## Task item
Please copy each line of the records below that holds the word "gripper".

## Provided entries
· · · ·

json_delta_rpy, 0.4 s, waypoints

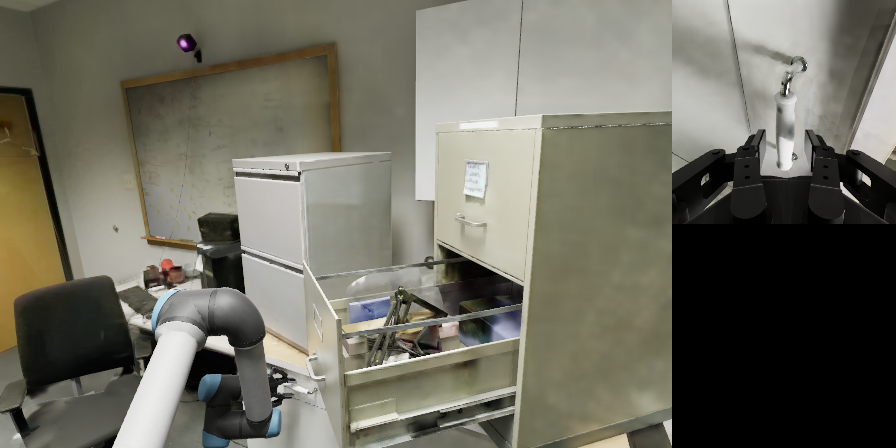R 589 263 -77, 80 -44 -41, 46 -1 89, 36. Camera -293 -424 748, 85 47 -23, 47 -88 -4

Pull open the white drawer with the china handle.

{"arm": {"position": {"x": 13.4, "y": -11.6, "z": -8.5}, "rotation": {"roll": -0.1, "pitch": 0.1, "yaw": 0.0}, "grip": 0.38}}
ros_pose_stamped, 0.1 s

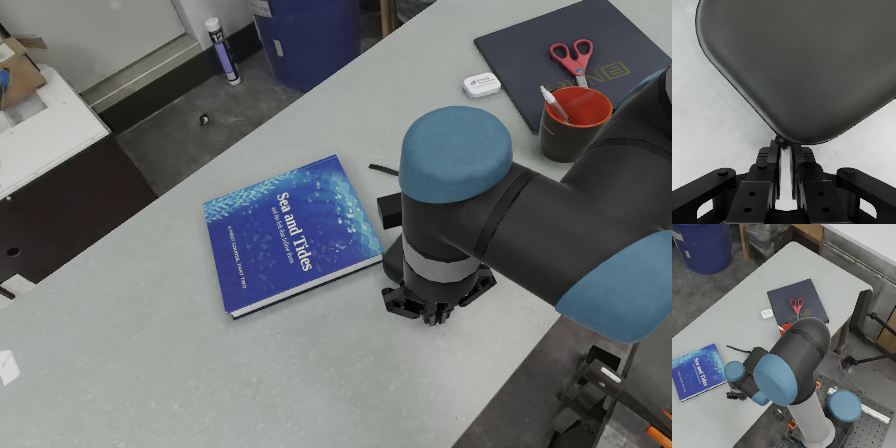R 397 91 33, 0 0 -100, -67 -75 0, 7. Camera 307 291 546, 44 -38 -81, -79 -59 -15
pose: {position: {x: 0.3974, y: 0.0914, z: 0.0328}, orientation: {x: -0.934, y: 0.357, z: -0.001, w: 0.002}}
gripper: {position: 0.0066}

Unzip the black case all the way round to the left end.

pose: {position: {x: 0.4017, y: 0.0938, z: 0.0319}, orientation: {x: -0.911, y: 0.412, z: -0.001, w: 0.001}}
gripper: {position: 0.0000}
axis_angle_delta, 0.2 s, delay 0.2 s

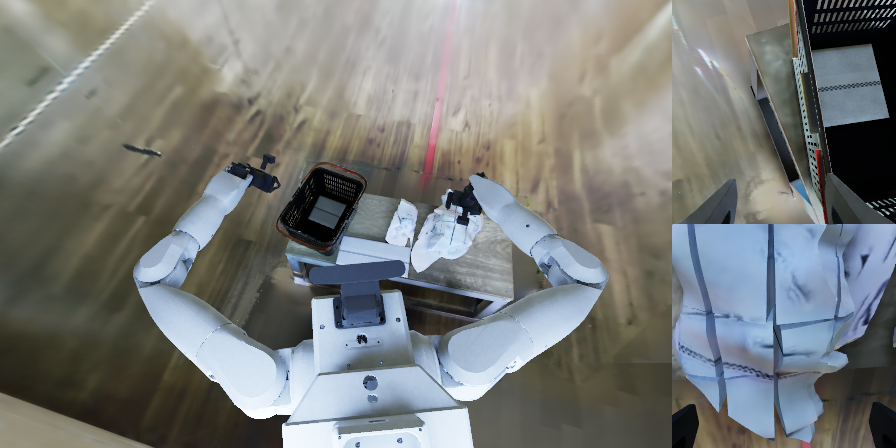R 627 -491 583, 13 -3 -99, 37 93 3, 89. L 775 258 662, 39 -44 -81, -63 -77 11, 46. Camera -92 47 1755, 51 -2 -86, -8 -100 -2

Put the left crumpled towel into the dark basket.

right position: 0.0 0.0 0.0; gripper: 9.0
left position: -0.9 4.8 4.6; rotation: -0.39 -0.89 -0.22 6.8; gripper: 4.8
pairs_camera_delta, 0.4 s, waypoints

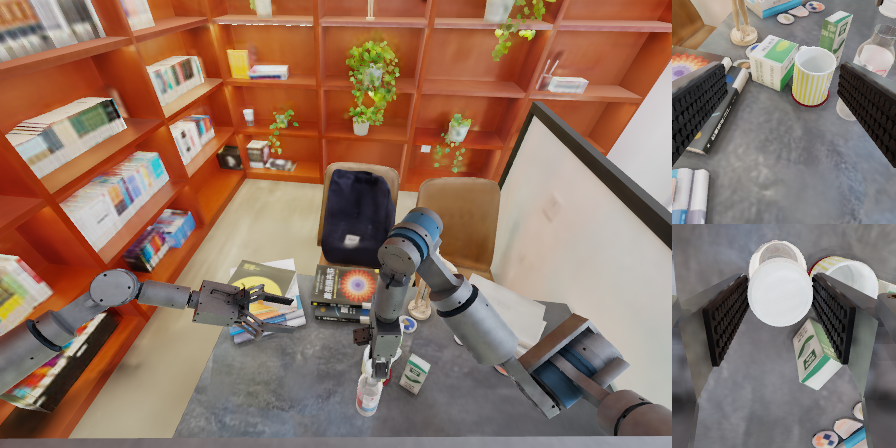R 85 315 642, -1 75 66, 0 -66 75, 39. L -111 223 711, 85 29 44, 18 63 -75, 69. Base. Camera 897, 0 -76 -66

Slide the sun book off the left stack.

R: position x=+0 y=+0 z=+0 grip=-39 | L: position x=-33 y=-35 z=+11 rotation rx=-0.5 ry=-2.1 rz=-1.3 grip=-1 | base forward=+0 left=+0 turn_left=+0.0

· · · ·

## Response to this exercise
gripper: {position: 0.0066}
gripper: {position: 0.0000}
right position: 0.0 0.0 0.0; gripper: 9.0
left position: -0.9 4.8 4.6; rotation: -0.39 -0.89 -0.22 6.8; gripper: 4.8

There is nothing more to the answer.